20. Survivors no longer wet themselves. 
     

Monday, September 5, 2011

Selected Items From The Newsosphere



This just in - huge croc captured in southern Philippines. In related news, huge crock expected for upcoming GOP debate...


Michele Bachmann wants to drill Everglades for oil; even Florida Republicans think she's batshit crazy...


Rick Perry's detractors offended by book he wrote several months ago, also surprised his supporters can read...


Hollywood breaking news - George Lucas has successfully edited the original "Star Wars" movies to match the crappiness of the prequels...


Fox News & Google team up to present GOP presidential debate later in September, if there are any candidates left after next week's debate.



Friday, September 2, 2011

iAbacus Next Big Thing, Says New Apple CEO


After the resignation of former Apple CEO Steve Jobs, it was announced that a new direction would be taken with the multi-billion dollar company.  

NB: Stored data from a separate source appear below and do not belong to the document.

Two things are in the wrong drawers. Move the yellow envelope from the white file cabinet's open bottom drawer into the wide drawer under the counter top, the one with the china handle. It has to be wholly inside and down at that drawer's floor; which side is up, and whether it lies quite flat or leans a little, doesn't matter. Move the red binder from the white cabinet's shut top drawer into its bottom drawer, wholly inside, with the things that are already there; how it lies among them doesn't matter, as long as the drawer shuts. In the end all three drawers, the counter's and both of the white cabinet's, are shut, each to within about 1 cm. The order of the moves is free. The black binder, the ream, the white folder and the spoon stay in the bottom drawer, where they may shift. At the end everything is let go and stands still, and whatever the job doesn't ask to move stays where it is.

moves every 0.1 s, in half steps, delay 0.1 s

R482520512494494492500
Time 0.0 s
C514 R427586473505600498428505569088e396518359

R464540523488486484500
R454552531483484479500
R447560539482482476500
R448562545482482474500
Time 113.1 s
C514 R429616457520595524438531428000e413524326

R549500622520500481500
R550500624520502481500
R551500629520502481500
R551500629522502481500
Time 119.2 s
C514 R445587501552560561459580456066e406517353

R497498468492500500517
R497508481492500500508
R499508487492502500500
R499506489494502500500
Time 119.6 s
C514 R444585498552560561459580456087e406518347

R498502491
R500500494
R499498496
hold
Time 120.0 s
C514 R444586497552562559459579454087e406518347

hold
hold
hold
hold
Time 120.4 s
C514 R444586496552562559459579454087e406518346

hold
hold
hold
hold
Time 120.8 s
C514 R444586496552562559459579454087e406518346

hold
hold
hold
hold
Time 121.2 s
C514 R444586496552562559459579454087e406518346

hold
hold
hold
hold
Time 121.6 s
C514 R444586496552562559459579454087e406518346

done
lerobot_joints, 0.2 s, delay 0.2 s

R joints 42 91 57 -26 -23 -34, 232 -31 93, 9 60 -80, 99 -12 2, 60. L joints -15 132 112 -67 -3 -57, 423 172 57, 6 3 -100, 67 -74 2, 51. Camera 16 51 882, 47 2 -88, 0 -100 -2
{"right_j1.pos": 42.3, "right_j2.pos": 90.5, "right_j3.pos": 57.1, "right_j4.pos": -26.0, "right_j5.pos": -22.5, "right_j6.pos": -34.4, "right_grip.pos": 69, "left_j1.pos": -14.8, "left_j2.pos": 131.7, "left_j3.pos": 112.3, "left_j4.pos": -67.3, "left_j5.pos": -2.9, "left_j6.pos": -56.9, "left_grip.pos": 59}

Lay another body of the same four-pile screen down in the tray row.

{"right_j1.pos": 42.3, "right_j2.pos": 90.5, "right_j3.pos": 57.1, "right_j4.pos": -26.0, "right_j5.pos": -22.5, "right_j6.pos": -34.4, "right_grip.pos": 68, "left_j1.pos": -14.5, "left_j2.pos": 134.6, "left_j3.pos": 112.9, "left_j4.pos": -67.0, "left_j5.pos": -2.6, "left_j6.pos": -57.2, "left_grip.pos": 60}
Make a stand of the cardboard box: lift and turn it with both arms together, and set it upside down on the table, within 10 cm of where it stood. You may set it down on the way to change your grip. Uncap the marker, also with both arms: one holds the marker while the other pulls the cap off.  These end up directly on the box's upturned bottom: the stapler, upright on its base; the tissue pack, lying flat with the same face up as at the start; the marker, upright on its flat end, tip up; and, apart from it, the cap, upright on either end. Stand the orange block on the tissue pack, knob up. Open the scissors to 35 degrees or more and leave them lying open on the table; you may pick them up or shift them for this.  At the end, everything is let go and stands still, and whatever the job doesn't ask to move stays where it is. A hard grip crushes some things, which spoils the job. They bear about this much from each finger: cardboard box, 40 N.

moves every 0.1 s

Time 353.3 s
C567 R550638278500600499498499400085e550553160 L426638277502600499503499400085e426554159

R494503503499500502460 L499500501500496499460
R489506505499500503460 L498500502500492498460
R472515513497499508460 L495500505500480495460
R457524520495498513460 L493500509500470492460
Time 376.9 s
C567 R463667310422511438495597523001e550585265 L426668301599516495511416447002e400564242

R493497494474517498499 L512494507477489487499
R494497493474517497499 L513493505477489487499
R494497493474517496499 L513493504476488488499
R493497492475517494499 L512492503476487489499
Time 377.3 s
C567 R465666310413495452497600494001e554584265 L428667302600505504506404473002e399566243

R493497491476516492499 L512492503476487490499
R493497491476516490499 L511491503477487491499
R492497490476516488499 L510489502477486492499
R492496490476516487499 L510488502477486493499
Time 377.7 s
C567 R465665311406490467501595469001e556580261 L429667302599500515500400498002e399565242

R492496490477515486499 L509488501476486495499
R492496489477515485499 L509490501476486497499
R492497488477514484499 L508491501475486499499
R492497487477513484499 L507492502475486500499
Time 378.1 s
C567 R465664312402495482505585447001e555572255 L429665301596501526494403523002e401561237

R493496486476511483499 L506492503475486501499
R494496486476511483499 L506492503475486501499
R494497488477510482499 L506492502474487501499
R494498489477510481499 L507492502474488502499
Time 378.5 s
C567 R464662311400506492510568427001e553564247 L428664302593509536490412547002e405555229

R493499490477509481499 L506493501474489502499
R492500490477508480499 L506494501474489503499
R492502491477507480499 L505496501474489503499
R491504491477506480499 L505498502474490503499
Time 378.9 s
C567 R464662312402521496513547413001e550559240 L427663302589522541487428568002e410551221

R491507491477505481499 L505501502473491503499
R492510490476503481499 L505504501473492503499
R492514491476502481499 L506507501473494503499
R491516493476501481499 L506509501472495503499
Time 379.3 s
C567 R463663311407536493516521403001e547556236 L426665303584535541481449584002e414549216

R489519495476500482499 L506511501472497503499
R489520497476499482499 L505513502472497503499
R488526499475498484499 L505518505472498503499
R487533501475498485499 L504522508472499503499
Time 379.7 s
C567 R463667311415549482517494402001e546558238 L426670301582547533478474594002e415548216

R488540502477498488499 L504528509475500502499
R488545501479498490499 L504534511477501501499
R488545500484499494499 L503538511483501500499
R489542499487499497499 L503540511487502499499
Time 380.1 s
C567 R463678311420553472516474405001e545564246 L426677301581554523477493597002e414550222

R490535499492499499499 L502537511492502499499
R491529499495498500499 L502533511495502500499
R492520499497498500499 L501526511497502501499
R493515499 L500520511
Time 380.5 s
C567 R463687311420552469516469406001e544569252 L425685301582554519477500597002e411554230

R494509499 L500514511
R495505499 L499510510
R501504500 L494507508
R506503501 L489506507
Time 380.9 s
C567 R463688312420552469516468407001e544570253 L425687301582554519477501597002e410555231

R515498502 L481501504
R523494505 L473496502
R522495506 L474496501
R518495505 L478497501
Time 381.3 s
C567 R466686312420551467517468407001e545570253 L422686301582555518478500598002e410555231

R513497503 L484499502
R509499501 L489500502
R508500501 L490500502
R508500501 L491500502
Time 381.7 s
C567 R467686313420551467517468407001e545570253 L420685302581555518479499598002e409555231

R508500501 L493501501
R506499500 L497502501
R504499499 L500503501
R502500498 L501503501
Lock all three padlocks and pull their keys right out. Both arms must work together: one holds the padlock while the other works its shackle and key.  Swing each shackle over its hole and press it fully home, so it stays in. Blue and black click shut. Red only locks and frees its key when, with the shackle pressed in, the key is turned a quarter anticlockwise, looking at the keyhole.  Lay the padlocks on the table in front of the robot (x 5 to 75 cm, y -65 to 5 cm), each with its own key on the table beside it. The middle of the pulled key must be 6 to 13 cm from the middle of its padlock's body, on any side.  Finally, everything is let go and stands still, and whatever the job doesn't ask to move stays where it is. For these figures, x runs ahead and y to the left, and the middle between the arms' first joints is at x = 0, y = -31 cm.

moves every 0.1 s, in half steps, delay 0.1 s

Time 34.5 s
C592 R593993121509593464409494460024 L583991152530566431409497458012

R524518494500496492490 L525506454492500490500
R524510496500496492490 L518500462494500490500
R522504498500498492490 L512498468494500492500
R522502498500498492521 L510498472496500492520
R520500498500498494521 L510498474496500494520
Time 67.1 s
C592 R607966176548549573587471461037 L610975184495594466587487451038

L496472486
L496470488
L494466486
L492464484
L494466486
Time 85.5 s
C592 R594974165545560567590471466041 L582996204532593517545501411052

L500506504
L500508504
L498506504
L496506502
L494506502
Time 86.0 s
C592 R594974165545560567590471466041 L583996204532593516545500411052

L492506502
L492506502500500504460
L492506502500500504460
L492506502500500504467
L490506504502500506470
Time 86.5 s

Owen Kidsthesedays, the new CEO, has a whole new game plan.  "I don't give a durn what's the big thing now, 'cause I think our next product will be the end all be all of technology.  Our new Apple iAbacus, set to release later this year, goes back to the basics, when you had to use your imagination, instead of all these fancy pictures and some such..."

Kent Getitupanymore is the head developer of the new product.  "We're startin' a new movement, out with the new, in with the old.  Or as we like to put it, 'classic'..."

The roll-out of the iAbacus has taken many critics and tech enthusiasts aback.  "It's Apple, so what they say pretty much goes," one tech blogger commented.  "But I can't imagine how developers are going to come up with any apps for this."

"Apps, schmapps!", retorted the new Apple CEO.  "Back in my days, you had to walk uphill in the blinding snow without anything like a FPS or any fancy game like Fourscore!"

 

Thursday, September 1, 2011

Selected Items From The Newsosphere



Rudy Giuliani says he's bothered by suggestions that he profited from his 9/11 fame. "I am offended - 9/11 - that people would even suggest this - 9/11."  He then added, "9/11".


Steven Seagal threatened with lawsuit over police raid taped for his reality show. "On the other hand," says the man, "it is the best thing he's ever starred in..."


Condoleezza Rice baffled by the "attack on her integrity" by Dick Cheney in his new book. "How can you attack something I don't have?"


Marc Anthony breaks silence on his divorce from Jennifer Lopez for the sixth time this year...


This just in - Women polled predict Michele Bachmann's hair to be front-runner for 2012 presidential nomination...


Fox News Network editorial asks "do we really need a National Weather Service?" People ask 
"do we really need a Fox News Network?"